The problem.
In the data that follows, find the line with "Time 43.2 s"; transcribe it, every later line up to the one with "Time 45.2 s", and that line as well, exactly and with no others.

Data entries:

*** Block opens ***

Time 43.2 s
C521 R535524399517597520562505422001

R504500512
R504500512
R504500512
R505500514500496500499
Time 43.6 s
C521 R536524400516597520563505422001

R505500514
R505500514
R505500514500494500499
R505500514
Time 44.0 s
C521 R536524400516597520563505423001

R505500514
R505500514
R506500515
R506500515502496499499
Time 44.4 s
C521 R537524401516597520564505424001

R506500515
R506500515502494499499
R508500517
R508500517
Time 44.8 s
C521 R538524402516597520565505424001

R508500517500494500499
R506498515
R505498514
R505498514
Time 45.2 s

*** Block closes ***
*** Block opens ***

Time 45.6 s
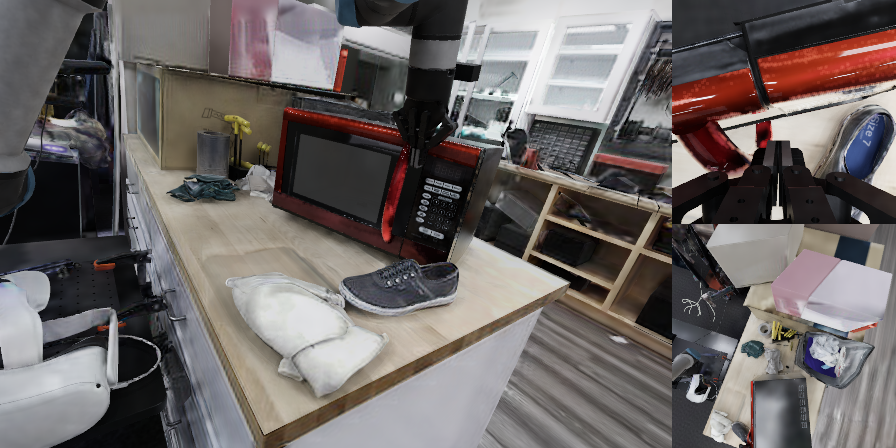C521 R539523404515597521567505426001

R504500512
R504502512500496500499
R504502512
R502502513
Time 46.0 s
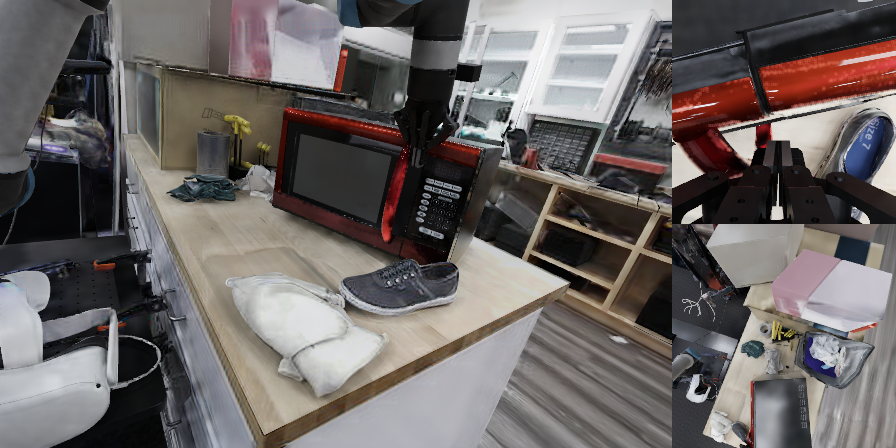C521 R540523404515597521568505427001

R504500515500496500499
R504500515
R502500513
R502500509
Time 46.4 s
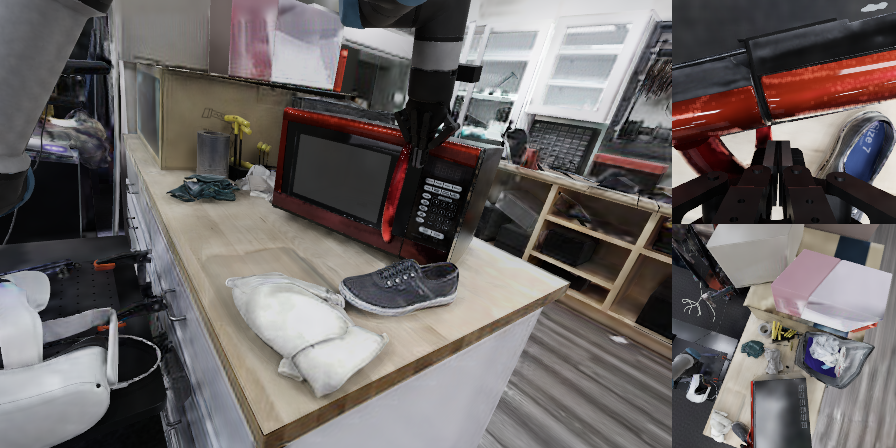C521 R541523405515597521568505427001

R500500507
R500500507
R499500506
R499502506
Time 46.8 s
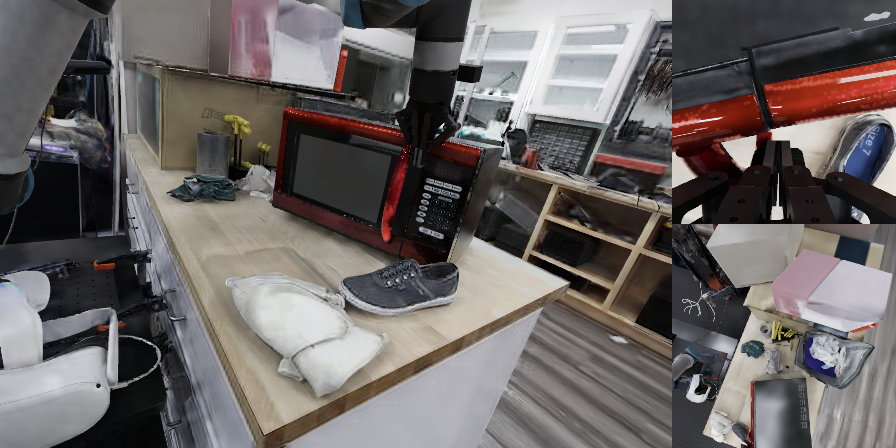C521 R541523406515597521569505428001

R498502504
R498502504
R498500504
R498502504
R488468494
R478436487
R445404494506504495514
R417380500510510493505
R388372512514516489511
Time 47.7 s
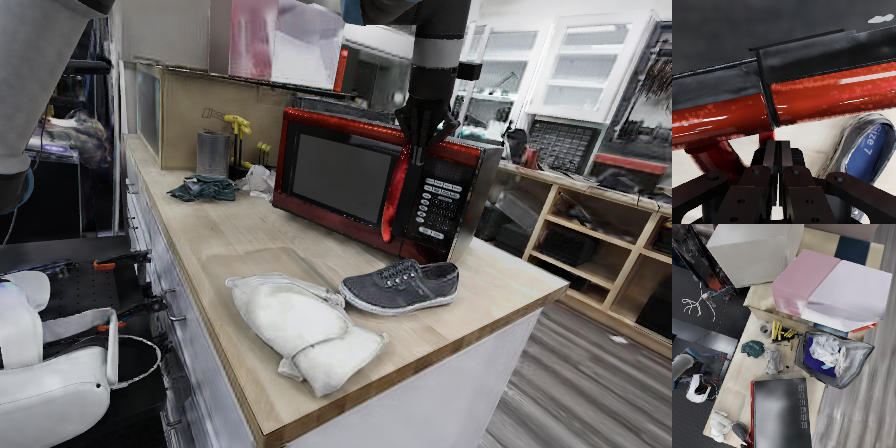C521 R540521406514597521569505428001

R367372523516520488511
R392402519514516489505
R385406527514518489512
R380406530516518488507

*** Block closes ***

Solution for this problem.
Time 43.2 s
C521 R535524399517597520562505422001

R504500512
R504500512
R504500512
R505500514500496500499
Time 43.6 s
C521 R536524400516597520563505422001

R505500514
R505500514
R505500514500494500499
R505500514
Time 44.0 s
C521 R536524400516597520563505423001

R505500514
R505500514
R506500515
R506500515502496499499
Time 44.4 s
C521 R537524401516597520564505424001

R506500515
R506500515502494499499
R508500517
R508500517
Time 44.8 s
C521 R538524402516597520565505424001

R508500517500494500499
R506498515
R505498514
R505498514
Time 45.2 s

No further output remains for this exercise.